И вдруг все стало на свои места. Дато Гвасалия... Дато Гвасалия! Да это же тот, кто купал Валю в шампанском, подарил ей жемчужное колье!

"Не может быть! -- возразил он себе. - Где та Валя, а где - этот Дато... Нет, это невозможно..."

Но память услужливо вернула голос Георгия Павловича: "Лорд у него кликуха, а фамилия -- Гвасалия..." Нет, ошибки быть не могло, совпадало все. Рушан поспешил назад к канатной дороге, чтобы вернуться на Мтацминда, --знал, что в грузинском ресторане гости рано не расходятся.

Когда он вернулся в зал, веселье еще продолжалось, но столик, за которым Лорд гулял с друзьями, оказался пуст. Уже знакомый метрдотель, вновь увидев взволнованного гостя, подошел тут же и учтиво обратился:

-- Чем могу помочь?

-- Лорд давно ушел? -- спросил небрежно Рушан.

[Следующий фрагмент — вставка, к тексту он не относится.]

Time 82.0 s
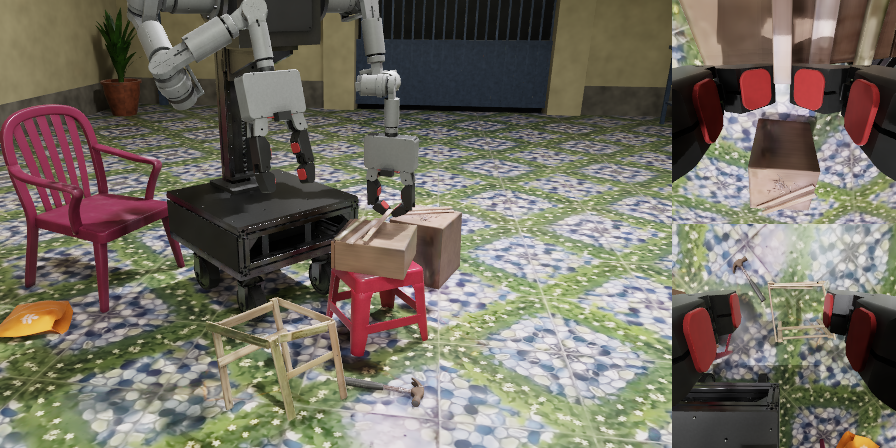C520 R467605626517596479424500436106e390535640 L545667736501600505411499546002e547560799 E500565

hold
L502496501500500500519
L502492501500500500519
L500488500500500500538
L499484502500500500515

-- Нет, недавно, вы наверняка разминулись на фуникулере. Если возникли проблемы -- тут есть люди, хорошо знающие Дато, они и Марселю ни в чем не откажут. Да и мне Дато велел принимать вас всегда по-королевски...

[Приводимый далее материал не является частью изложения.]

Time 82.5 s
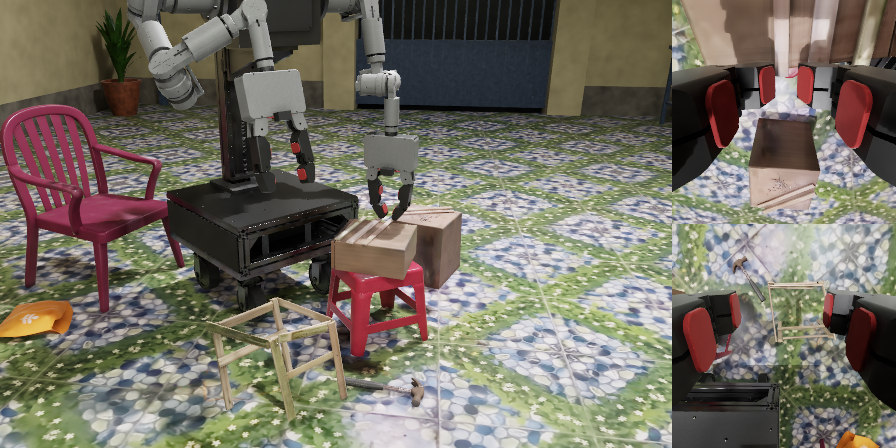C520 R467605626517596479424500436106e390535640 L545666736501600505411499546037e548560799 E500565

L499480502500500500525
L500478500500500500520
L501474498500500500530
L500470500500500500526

-- Спасибо, мне нужен только Лорд, -- поблагодарил метрдотеля Дасаев и хотел распрощаться, но тот предложил распить с ним бутылку вина, если гость простил его за недоразумение в начале вечера. Пришлось уважить.

Возвращаясь в полупустом вагоне канатки, Рушан думал: "А если бы я застал на месте Дато Гвасалия по кличке Лорд, что сказал бы, о чем спросил? О том, купал ли он в шампанском мою отроческую любовь Валю Домарову и дарил ли ей жемчужное колье?" От нелепости этой картины он вдруг от души рассмеялся, как некогда на тихой улице в Мартуке, когда представил тесный совмещенный санузел и грязную ванну с плескавшейся в шампанском Валентиной...

Теперь он редко вспоминал Валентину, и уж тем более не презирал и не осуждал ее. С высоты жизненного опыта понимаешь, что каждый выбирает свой путь сам. Но он никак не мог понять, почему судьбе было угодно, чтобы среди сотен миллионов людей он встретился с неким вором по кличке Лорд, сумевшим увлечь романтикой блатной жизни девушку, некогда мечтавшую стать балериной. Возможно, этим "почему" он будет маяться до последних дней своих...

XXIII

Вспоминая свое окружение в детстве и юности, да и во взрослую пору, Рушан часто возвращался к родному дому, а значит, к матери и отчиму. И часто всплывали в памяти две картины -- подробные, в деталях. С матерью -- когда не было в их семье еще Исмагиля-абы, и с отчимом -- на закате его жизни.

В ту зиму он учился не то в первом, не то во втором классе...

"Наверное, поезд опоздал", -- Рушан то и дело дышал на оконное стекло, но, сколько его не отогревай, не отогреть. Мороз постарался: даже между рамами тянулся ледяной хребет, и от окна несло холодом, как от двери, как плотно он ни подтыкал куски старого одеяла в щелях и щербатом пороге.

"Успело намести", -- подумал он и смел снег с земляного пола, а то заругает мать, что не следил за дверью, выстудил землянку. Печь едва теплилась, но Рушан боялся подложить кизяку: с топливом было совсем худо. Задуло и задождило с сентября, и теперь в полуразвалившемся сарае кизяк занимал крохотный уголок.

Забравшись на нары, поближе к печи, Рушан придвинул к себе узелок с нечесаным пухом и принялся выбирать волос, как ему наказала мать. "Скорее бы пришла Сания-апай из школы", -- тоскливо думал он, хотя знал, что вторая смена у восьмого класса кончается уже затемно.

Горка выбранного пуха росла медленно, и он опытным глазом прикинул, что с этим узелком возиться ему еще с неделю.

"У тебя, сынок, глаза молодые, острые, -- говорила мать. -- Никто в Мартуке лучше тебя пух не вычистит".